Groth and colleagues analyzed data from the National Cancer Database on 2,870 patients diagnosed with clinically staged, locally advanced esophageal adenocarcinoma between 2006 and 2012. The patients received either neoadjuvant chemotherapy or chemoradiation therapy followed by esophagectomy with negative margins.

Overall, 17.3% of patients achieved complete response, and 34.5% had a partial response.

The researchers found that neoadjuvant chemotherapy correlated with lower primary tumor response compared with neoadjuvant chemoradiation (21.3% vs. 33.9%; P < .001), and lower nodal response rates (32.7% vs. 55.9%; P < .001).

Regarding patients treated with chemoradiation, investigators found an association with a lower risk for death in both primary (HR = 0.71; 95% CI, 0.63–0.79) and nodal response (HR = 0.6; 95% CI, 0.54–0.67).

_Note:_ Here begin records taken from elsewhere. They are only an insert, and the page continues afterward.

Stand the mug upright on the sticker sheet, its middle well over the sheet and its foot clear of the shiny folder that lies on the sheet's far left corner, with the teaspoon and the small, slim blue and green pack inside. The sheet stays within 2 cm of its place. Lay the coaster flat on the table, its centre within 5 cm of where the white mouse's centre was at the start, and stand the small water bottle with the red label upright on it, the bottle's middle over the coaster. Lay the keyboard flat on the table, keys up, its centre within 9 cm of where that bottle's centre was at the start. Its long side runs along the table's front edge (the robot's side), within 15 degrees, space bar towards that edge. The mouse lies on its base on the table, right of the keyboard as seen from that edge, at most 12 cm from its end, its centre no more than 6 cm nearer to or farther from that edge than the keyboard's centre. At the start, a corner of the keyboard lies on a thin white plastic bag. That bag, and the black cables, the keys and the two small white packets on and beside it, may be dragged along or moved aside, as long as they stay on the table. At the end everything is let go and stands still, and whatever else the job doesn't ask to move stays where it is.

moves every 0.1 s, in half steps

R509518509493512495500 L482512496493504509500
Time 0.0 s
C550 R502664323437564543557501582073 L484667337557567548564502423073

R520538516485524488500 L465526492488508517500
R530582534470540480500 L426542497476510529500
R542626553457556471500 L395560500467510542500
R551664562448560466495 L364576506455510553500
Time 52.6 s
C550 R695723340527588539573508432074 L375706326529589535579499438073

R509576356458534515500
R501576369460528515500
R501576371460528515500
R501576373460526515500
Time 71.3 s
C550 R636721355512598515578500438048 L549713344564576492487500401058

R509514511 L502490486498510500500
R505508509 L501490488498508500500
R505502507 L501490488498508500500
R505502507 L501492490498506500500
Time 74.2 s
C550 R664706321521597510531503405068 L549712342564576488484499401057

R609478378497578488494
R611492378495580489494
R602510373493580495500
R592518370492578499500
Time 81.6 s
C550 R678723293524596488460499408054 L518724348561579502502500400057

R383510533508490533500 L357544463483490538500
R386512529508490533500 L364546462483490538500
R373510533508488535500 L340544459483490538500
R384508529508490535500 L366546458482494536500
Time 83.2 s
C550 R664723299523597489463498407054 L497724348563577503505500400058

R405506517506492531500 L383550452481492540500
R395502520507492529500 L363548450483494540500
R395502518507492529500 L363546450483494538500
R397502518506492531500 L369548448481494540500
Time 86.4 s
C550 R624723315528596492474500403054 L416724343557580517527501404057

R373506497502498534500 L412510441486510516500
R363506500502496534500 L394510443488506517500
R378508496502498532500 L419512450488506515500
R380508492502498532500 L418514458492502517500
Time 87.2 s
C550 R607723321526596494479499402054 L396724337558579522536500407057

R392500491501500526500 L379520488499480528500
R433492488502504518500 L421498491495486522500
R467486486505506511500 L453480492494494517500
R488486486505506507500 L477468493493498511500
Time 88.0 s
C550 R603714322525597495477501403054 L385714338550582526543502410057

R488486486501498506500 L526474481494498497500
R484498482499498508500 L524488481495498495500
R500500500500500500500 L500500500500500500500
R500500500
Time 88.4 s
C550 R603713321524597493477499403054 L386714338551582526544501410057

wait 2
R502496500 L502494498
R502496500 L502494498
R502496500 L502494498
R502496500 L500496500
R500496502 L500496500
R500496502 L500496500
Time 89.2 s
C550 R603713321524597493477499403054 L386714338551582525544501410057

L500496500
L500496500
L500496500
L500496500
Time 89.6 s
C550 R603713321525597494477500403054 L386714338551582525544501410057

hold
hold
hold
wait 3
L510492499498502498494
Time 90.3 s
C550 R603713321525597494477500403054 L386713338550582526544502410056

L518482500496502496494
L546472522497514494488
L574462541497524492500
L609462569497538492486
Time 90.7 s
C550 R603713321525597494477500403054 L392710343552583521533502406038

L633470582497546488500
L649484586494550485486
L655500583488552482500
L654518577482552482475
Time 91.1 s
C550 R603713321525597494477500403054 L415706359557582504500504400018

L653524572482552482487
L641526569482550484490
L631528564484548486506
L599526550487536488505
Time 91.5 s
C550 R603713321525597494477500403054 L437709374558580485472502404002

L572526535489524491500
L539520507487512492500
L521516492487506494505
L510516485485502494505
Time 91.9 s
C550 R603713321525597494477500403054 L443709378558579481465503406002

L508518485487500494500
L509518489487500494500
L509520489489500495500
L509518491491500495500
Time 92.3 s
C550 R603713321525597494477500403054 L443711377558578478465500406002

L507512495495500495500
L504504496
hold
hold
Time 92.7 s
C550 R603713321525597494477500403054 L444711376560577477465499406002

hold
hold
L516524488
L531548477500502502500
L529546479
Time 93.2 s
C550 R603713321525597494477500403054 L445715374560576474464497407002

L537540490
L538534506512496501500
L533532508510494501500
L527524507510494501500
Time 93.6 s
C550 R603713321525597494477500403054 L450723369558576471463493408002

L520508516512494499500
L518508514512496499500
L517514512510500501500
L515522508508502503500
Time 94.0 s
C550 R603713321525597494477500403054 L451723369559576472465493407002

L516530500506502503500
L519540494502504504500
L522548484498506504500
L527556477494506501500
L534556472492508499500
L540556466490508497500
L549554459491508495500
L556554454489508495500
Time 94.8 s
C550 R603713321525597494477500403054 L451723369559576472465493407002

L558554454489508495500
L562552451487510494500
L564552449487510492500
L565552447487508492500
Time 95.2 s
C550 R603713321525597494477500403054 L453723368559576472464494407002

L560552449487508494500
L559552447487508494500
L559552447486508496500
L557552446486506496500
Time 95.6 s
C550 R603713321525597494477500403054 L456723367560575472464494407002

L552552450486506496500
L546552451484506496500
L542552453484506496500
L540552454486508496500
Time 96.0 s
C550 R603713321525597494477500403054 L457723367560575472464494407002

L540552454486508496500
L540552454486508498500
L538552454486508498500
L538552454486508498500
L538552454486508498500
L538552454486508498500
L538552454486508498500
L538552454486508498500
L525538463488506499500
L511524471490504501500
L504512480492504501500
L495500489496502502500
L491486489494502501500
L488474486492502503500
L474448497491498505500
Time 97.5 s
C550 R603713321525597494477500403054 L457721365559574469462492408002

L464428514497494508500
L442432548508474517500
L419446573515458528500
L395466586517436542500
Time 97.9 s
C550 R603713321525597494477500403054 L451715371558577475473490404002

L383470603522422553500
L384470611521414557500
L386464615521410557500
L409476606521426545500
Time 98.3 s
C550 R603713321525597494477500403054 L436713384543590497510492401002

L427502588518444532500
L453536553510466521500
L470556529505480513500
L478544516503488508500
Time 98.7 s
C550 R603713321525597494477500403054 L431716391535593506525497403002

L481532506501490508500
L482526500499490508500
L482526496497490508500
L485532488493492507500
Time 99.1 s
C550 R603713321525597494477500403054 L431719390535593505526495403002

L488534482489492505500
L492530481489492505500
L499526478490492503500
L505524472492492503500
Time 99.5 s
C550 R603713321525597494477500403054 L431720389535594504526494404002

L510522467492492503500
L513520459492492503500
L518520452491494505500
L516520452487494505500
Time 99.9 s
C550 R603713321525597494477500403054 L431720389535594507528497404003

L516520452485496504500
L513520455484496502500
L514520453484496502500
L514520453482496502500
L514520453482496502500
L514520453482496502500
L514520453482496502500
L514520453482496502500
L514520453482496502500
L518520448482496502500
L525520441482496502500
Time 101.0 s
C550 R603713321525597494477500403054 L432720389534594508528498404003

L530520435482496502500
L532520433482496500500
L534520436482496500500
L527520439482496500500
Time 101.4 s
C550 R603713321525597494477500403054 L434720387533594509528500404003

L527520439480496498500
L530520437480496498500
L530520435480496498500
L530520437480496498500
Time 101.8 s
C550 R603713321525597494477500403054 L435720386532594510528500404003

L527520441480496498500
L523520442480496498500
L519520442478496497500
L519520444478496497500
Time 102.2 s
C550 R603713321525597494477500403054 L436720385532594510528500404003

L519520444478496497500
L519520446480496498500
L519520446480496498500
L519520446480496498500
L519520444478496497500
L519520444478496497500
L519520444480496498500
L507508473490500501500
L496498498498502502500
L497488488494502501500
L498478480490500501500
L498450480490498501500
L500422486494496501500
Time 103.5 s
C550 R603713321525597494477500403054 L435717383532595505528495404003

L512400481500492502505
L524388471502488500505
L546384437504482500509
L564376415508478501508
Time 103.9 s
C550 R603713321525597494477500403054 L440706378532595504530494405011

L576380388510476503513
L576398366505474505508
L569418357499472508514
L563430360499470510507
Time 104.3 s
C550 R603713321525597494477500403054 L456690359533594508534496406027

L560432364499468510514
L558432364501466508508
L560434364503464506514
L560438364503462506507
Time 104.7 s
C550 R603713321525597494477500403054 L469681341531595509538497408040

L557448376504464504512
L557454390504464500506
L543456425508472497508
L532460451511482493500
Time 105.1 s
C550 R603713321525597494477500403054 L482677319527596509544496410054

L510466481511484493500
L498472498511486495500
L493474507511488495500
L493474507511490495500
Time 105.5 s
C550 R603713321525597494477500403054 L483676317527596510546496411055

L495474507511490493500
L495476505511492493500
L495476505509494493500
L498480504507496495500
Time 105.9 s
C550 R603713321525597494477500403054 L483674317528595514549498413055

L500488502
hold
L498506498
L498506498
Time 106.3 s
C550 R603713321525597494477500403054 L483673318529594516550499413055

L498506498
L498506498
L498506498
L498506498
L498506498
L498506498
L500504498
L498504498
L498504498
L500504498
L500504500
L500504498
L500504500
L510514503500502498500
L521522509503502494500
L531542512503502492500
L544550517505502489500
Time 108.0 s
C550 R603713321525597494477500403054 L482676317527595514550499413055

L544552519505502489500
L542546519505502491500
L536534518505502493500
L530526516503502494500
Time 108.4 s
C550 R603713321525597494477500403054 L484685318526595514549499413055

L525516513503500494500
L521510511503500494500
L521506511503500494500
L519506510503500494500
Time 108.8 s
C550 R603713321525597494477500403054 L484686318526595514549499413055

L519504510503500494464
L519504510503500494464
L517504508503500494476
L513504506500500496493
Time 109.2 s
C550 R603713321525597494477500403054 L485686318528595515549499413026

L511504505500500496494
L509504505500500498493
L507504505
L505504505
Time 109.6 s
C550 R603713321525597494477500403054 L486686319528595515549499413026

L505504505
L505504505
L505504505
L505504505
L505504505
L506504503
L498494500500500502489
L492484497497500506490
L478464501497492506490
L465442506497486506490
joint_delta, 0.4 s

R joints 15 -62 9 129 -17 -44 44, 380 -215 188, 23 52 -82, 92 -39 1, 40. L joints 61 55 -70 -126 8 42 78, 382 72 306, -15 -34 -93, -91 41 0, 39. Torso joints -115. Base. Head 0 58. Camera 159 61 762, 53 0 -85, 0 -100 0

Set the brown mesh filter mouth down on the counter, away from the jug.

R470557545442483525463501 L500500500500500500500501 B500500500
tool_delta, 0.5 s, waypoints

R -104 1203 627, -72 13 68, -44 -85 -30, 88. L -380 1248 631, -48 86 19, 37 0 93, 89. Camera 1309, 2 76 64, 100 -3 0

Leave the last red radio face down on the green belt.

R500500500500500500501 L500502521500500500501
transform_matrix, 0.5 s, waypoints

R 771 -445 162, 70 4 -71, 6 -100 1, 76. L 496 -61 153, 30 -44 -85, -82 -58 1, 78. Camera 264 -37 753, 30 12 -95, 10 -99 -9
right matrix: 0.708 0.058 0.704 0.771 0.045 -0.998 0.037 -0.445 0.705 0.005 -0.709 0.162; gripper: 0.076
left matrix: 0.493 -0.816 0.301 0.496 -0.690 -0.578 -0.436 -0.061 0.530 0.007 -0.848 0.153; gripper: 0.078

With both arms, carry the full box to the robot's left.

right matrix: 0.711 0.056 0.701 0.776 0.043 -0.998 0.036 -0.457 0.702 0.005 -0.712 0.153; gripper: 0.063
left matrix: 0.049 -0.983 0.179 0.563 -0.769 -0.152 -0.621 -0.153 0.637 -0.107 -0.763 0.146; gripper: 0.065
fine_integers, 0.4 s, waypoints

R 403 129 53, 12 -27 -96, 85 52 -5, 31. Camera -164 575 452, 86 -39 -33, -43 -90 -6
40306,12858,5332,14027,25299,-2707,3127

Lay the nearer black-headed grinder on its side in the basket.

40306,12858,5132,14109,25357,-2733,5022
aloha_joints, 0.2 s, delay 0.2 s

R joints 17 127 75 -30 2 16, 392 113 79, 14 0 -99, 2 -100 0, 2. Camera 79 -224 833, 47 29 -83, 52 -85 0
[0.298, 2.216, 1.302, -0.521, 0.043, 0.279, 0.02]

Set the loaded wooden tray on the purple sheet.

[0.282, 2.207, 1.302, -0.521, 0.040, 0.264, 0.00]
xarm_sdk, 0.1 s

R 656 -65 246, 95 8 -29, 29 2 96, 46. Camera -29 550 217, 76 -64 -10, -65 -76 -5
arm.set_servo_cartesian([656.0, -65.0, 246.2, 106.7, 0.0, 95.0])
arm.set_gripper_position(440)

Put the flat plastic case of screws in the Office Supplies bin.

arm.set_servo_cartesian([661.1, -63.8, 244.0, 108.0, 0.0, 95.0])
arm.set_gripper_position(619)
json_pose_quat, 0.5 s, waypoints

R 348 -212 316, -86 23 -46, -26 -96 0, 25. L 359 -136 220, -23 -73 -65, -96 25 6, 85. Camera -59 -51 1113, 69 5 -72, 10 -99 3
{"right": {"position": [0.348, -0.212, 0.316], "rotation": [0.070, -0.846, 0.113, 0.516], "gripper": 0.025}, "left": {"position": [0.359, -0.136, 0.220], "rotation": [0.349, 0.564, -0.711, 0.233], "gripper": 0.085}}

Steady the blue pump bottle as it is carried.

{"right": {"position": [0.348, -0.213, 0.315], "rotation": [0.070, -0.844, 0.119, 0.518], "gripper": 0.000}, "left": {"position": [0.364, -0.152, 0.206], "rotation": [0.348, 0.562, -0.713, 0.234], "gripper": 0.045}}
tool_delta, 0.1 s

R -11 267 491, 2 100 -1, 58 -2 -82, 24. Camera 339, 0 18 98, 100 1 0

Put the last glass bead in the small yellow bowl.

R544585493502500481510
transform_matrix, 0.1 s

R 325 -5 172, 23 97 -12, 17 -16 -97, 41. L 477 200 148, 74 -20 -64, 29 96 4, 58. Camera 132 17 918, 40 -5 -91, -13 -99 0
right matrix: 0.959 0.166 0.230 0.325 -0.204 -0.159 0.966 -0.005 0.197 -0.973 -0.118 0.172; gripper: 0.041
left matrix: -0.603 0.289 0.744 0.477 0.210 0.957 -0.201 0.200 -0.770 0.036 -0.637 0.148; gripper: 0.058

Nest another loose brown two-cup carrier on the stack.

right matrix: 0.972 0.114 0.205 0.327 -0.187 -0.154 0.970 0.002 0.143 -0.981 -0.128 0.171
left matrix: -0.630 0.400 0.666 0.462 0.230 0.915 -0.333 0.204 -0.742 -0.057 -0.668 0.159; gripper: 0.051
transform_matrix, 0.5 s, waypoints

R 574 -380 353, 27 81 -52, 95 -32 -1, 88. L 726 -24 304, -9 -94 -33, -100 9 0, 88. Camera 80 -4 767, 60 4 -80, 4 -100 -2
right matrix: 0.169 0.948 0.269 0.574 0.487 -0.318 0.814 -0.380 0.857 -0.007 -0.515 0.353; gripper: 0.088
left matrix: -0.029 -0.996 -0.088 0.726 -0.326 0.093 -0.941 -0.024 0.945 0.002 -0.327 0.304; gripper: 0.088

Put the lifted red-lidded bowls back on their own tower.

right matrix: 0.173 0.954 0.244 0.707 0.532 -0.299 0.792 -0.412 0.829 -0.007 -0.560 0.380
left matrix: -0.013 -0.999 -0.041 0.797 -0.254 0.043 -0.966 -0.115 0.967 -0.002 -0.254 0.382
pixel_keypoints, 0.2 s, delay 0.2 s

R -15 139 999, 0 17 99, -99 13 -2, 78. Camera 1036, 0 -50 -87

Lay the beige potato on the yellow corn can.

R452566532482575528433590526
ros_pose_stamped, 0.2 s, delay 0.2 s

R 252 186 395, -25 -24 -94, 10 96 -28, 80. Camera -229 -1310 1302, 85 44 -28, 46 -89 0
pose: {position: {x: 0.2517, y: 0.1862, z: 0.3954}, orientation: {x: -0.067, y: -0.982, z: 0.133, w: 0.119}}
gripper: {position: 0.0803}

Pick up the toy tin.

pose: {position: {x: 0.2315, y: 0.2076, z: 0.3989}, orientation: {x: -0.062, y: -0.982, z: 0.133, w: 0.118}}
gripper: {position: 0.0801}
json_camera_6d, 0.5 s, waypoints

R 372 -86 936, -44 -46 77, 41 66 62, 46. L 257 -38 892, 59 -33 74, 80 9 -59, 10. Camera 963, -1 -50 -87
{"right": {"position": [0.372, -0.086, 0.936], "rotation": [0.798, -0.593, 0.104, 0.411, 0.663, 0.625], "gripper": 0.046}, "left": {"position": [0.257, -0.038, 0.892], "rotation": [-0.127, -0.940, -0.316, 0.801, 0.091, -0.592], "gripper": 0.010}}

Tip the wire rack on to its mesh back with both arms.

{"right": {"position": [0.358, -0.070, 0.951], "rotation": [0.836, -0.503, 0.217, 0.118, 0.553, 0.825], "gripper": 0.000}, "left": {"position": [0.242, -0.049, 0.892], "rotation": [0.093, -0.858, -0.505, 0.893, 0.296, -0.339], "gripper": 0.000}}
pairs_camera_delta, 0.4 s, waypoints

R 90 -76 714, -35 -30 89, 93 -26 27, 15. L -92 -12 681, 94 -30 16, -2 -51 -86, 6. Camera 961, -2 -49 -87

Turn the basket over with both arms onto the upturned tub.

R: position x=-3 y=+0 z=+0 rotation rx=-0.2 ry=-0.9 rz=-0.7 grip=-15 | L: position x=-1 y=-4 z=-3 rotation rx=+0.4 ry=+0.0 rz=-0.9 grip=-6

However, they found that in patients who had primary but no nodal response, the survival benefit of the primary tumor response was mitigated (HR =0. 88; 95% CI, 0.69–1.11). In patients with a nodal but no primary response, the benefit was maintained (HR = 0.66; 95% CI, 0.58–0.76).

The researchers noted that the data suggest the need to optimize neoadjuvant procedures to ensure more complete nodal response rates.

“Given the aggressive nature of esophageal cancer, our inability to predict which patients will respond to neoadjuvant therapy, and the morbidity associated with surgical resection which currently limits the number of patients who are able to receive adjuvant treatment, certain patients with locally advanced esophageal adenocarcinoma may also benefit from this ‘total upfront’ approach prior to esophagectomy,” Groth said in the press release. – by Alex Young

Reference:

Groth SS, et al. Abstract 114. Presented at: Interdisciplinary Autoimmune Summit; April 28-May 1, 2018; San Diego, Calif.

Disclosures:

Healio Gastroenterology and Liver Disease could not confirm the authors’ relevant financial disclosures at the time of reporting.